Iya, Aku memang mempertanyakan sebuah asumsi bahwa jodoh adalah cerminan diri. Betulkah demikian? Lalu laki-laki yang baik adalah untuk wanita yang baik, begitupun sebaliknya. hmm, dari sudut mana aku harus membenarkan hal itu? Katakan padaku dari mana?
"chan, aku meragukan bahwa kamu adalah orang baik, nyatanya kamu menikah denganku yang buruk begini" kata Fad.
Nyatanya kalimat itu membuat aku terusik dari rasa nyamanku bahwa orang baik akan mendapatkan orang baik.
"Chan, aku meragukan bahwa kamu bukanlah pemabuk, dulu kamu pemabuk kan sama seperti aku?", kata Fad lagi.
Aku terusik lagi dengan asumsi jodoh adalah cerminan diri.
"Chan, kok kamu bisa ngaji ? Sedang aku tidak? kamu asal baca ya ngajinya?", lanjut Fad lagi.
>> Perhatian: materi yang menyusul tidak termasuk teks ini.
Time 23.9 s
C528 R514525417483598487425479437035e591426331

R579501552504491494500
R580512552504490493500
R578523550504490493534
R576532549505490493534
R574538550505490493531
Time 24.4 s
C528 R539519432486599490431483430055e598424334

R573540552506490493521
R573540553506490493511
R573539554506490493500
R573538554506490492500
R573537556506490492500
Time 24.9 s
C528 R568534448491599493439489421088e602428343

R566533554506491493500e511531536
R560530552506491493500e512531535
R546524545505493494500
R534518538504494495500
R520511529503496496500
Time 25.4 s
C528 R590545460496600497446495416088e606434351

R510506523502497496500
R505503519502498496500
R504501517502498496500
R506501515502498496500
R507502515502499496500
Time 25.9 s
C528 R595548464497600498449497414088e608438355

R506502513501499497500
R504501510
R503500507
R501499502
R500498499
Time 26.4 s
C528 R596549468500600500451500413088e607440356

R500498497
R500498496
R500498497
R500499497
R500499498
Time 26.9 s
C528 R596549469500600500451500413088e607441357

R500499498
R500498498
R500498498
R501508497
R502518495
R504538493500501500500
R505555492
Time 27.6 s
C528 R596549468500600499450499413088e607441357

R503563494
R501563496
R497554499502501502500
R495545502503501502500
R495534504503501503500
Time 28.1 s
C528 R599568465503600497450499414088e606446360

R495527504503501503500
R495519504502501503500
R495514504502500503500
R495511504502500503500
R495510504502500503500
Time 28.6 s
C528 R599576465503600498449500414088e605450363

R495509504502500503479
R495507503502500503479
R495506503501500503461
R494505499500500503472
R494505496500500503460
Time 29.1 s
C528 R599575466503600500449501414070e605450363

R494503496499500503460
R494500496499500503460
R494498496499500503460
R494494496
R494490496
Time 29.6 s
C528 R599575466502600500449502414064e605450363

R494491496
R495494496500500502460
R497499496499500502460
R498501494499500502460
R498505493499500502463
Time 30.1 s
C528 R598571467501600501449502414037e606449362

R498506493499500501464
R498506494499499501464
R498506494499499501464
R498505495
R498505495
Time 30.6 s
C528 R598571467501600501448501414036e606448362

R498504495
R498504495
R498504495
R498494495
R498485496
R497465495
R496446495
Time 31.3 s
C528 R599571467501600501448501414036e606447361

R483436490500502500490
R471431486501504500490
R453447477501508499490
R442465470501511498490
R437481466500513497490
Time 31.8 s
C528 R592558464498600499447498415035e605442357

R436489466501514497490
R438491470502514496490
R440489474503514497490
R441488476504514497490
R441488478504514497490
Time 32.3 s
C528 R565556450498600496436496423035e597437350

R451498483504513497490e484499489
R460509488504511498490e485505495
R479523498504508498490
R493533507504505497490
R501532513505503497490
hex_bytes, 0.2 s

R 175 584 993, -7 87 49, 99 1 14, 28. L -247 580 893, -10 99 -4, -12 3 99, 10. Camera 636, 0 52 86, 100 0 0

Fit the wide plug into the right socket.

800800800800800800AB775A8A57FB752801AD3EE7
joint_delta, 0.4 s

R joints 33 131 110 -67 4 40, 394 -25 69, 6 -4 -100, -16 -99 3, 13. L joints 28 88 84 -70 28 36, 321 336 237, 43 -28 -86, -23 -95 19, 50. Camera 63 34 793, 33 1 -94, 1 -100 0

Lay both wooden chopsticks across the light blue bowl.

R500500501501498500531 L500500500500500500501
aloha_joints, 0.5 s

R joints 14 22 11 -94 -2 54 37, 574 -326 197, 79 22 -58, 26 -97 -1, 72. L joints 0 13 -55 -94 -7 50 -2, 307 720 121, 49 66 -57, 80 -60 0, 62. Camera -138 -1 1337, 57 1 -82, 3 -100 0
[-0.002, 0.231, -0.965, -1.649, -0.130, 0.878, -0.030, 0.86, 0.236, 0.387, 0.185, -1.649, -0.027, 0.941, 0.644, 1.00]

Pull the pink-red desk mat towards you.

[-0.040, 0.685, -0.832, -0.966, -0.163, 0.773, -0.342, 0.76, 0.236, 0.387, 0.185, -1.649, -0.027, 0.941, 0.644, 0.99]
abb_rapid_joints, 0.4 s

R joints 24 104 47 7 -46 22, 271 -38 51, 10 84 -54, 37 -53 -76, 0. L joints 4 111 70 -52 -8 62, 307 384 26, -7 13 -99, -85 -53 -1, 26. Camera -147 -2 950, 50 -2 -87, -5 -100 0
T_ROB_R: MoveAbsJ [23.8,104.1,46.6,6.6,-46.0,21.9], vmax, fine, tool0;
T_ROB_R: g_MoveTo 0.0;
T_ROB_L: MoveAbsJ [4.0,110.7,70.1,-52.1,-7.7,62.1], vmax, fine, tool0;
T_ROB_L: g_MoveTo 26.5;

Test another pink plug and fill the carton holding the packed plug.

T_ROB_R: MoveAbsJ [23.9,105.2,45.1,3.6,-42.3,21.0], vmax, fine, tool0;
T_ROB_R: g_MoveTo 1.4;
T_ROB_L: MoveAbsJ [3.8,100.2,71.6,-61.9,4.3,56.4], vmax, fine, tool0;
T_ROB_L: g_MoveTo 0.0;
Aku mengubah posisi dudukku dengan harapan nyaman datang lagi.
"Chan, kamu pasti pezina kan? Mantanku aja banyak", lanjutnya lagi.
Aku diam, aku sendiri juga mempertanyakan apakah benar aku orang baik. Aku menjadi semakin gamang dengan diriku.
"Chan jawab ! Suamimu sedang bertanya" lanjut Fad lagi.
Tolong beritahu aku, aku harus menjawabnya apa dan aku harus bagaimana sekarang, teman. Aku masih diam.
"Chan, jawab pertanyaanku!". Kali ini nada bicaranya Fad semakin tinggi dan tampang tempramentnya muncul.
Jujur aku ketakutan, aku jawab apa? Aku harus jawab apa?
"Aku percaya bahwa selalu ada hikmah disetiap rencananya Tuhan", jawabku.
Bego memang dengan jawabanku itu secara tidak langsung aku mengiyakan bahwa aku adalah pezina, pemabuk dan tidak baik, ngaji asal dan semua yang dipertanyakan Fad, suamiku.
"oohh.... jadi kamu itu, pezina, pemabuk, asal ngaji, dan buruk seperti aku? Mantannya banyak seperti aku? Kenapa kamu minta dinikahi? Bukankah berzina seperti sebelumnya itu ga masalah buatmu?" Timpalnya Fad
"Bukan. Aku sedang berusaha baik Mas, Tapi aku tidak seperti yang kamu sebutkan barusan mas." jawabku mantap
Fad mulai mengangkat kepalanya dari pangkuanku, dan menatapku tajam. "lalu bagaimana dengan jodoh adalah cerminan diri?"